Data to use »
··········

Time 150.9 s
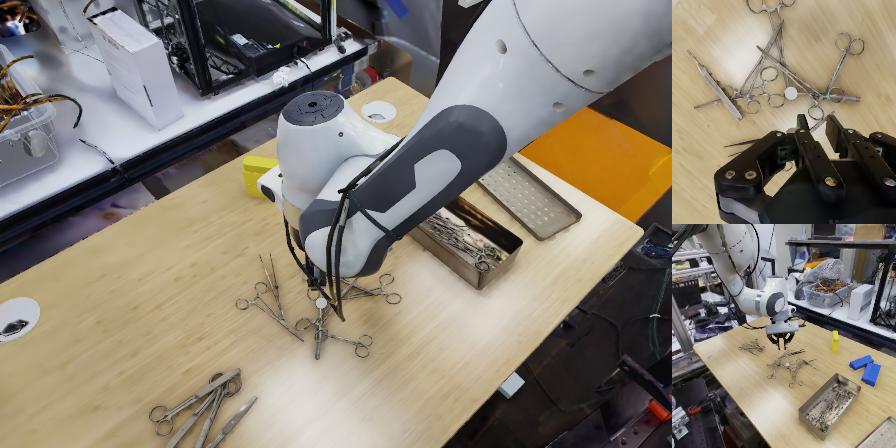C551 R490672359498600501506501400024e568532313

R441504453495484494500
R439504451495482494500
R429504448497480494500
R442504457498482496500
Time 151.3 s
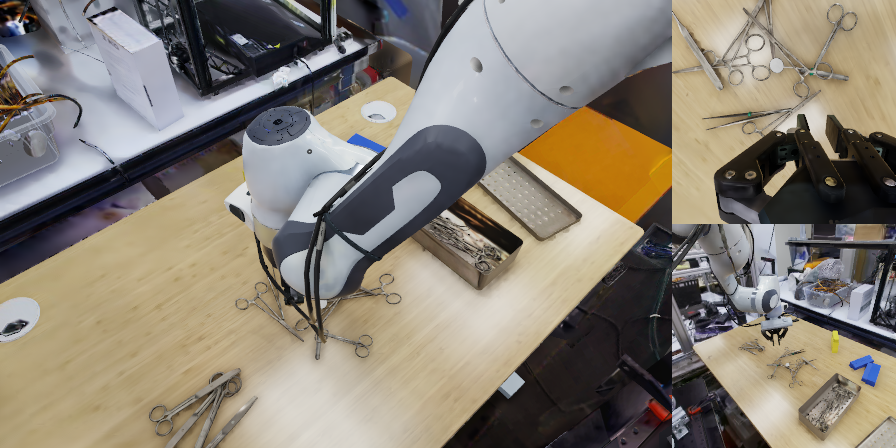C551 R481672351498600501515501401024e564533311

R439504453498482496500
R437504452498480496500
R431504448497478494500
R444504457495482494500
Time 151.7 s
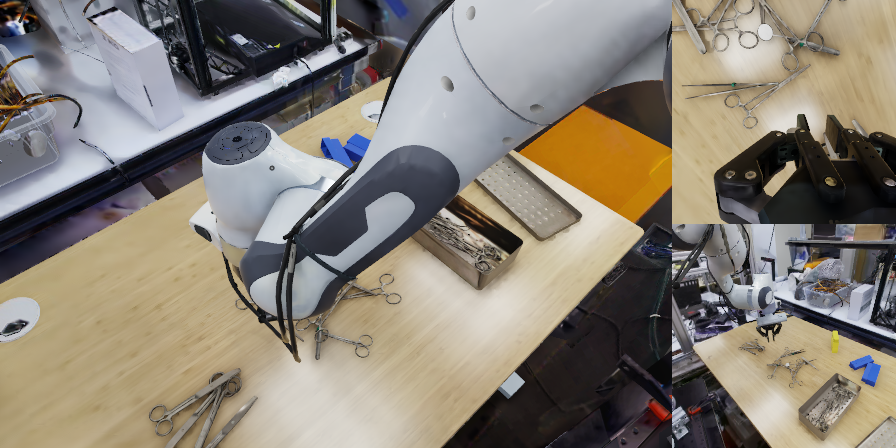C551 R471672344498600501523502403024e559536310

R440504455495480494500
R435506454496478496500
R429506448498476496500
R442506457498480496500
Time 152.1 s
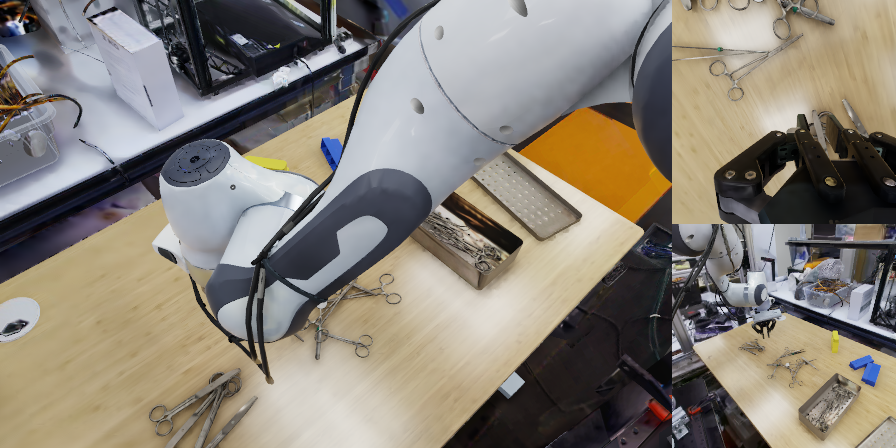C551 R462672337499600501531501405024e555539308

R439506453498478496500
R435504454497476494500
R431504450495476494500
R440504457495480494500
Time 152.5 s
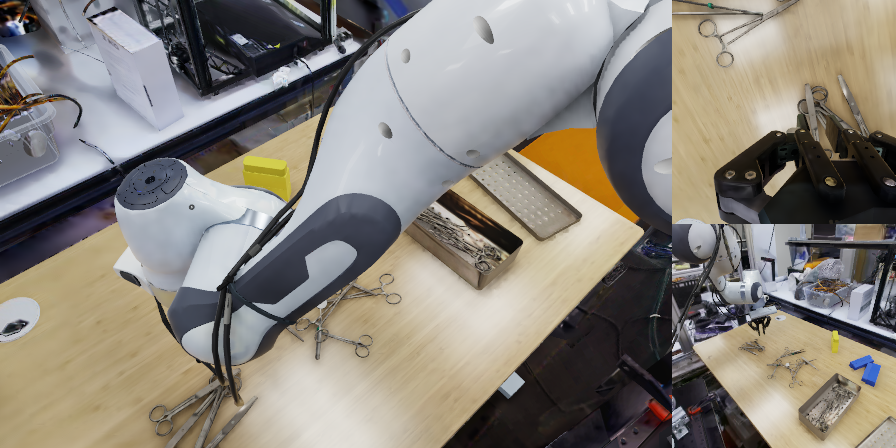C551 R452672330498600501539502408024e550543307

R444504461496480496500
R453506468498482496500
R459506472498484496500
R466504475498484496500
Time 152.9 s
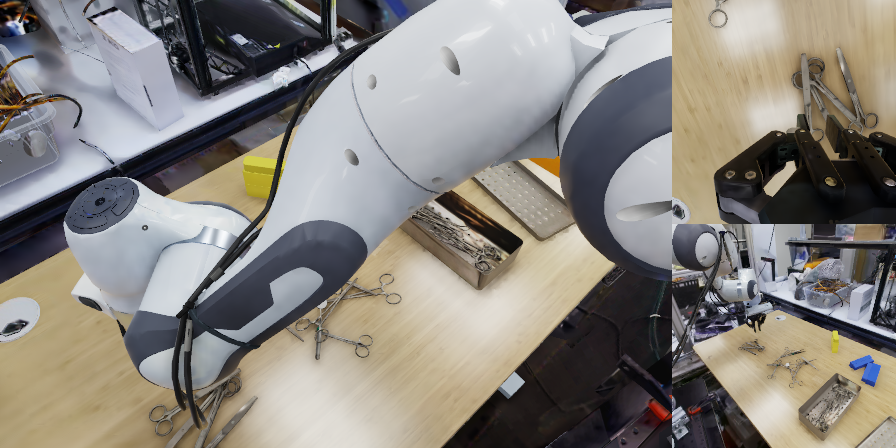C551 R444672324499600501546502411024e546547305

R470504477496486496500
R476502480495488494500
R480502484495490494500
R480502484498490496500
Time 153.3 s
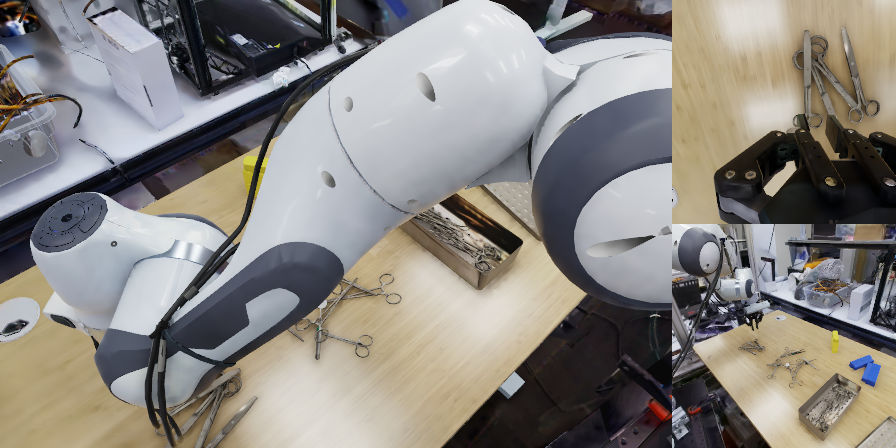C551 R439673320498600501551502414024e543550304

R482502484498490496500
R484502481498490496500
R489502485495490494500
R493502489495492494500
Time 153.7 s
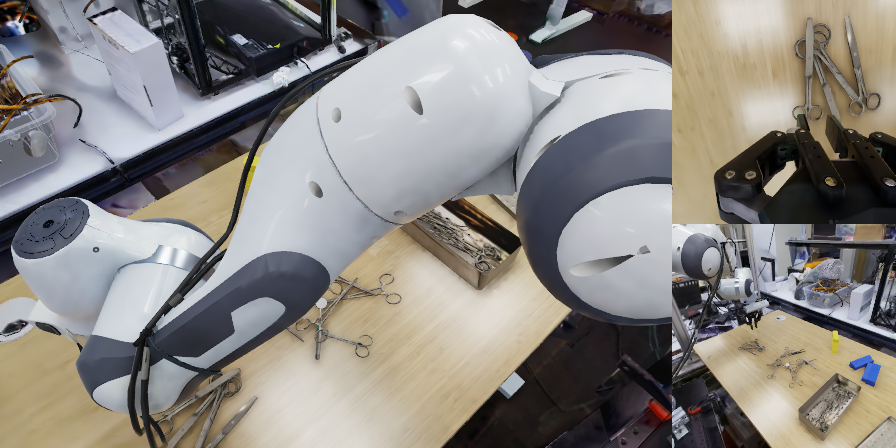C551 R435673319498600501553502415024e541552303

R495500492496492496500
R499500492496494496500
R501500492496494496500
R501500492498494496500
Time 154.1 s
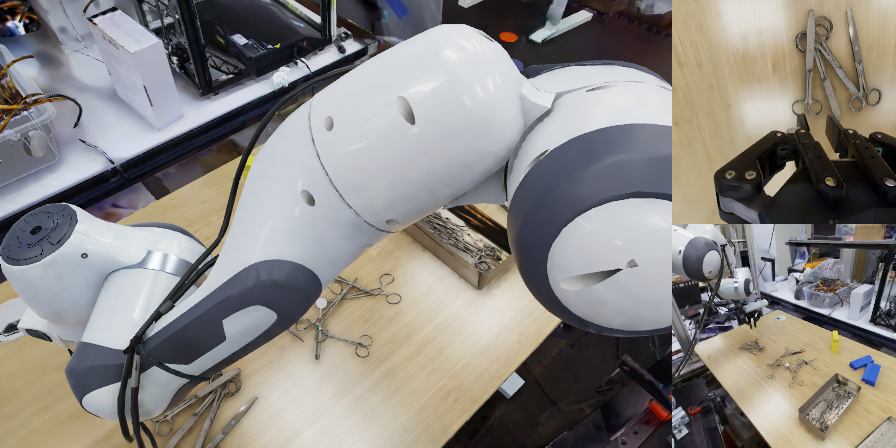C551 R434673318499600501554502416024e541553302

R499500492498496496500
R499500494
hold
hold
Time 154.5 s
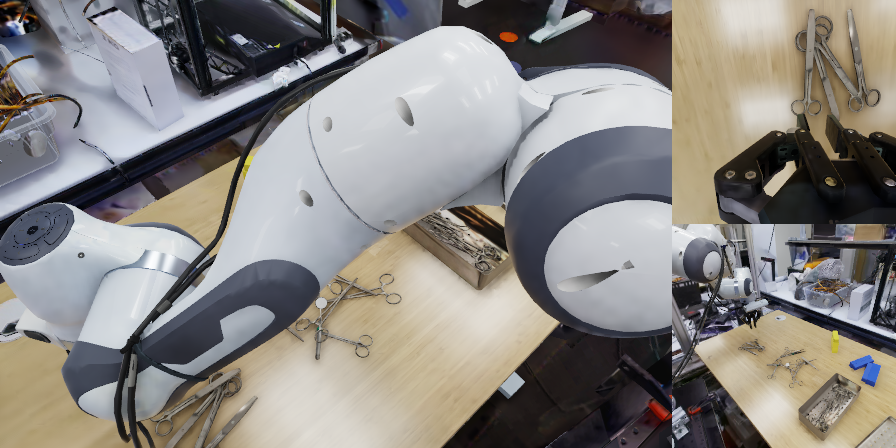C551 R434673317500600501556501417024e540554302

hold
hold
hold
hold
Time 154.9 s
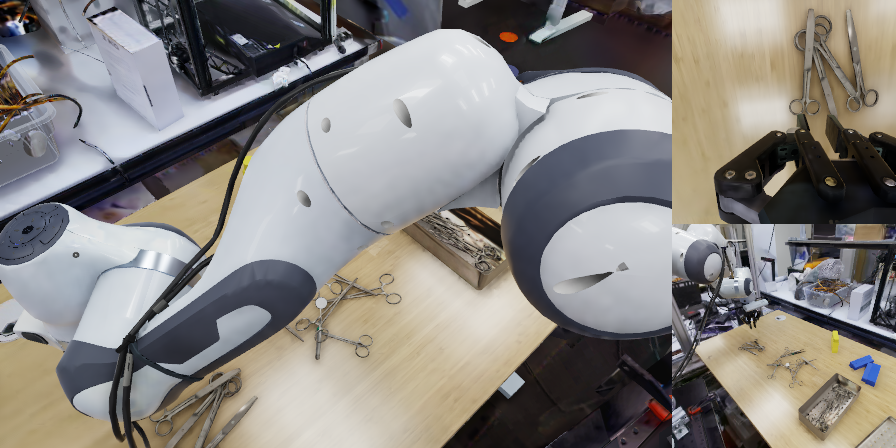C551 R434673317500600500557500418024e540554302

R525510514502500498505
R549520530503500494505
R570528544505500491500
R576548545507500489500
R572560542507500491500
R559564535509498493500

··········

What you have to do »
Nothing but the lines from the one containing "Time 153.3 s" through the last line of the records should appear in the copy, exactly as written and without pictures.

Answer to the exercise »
Time 153.3 s
C551 R439673320498600501551502414024e543550304

R482502484498490496500
R484502481498490496500
R489502485495490494500
R493502489495492494500
Time 153.7 s
C551 R435673319498600501553502415024e541552303

R495500492496492496500
R499500492496494496500
R501500492496494496500
R501500492498494496500
Time 154.1 s
C551 R434673318499600501554502416024e541553302

R499500492498496496500
R499500494
hold
hold
Time 154.5 s
C551 R434673317500600501556501417024e540554302

hold
hold
hold
hold
Time 154.9 s
C551 R434673317500600500557500418024e540554302

R525510514502500498505
R549520530503500494505
R570528544505500491500
R576548545507500489500
R572560542507500491500
R559564535509498493500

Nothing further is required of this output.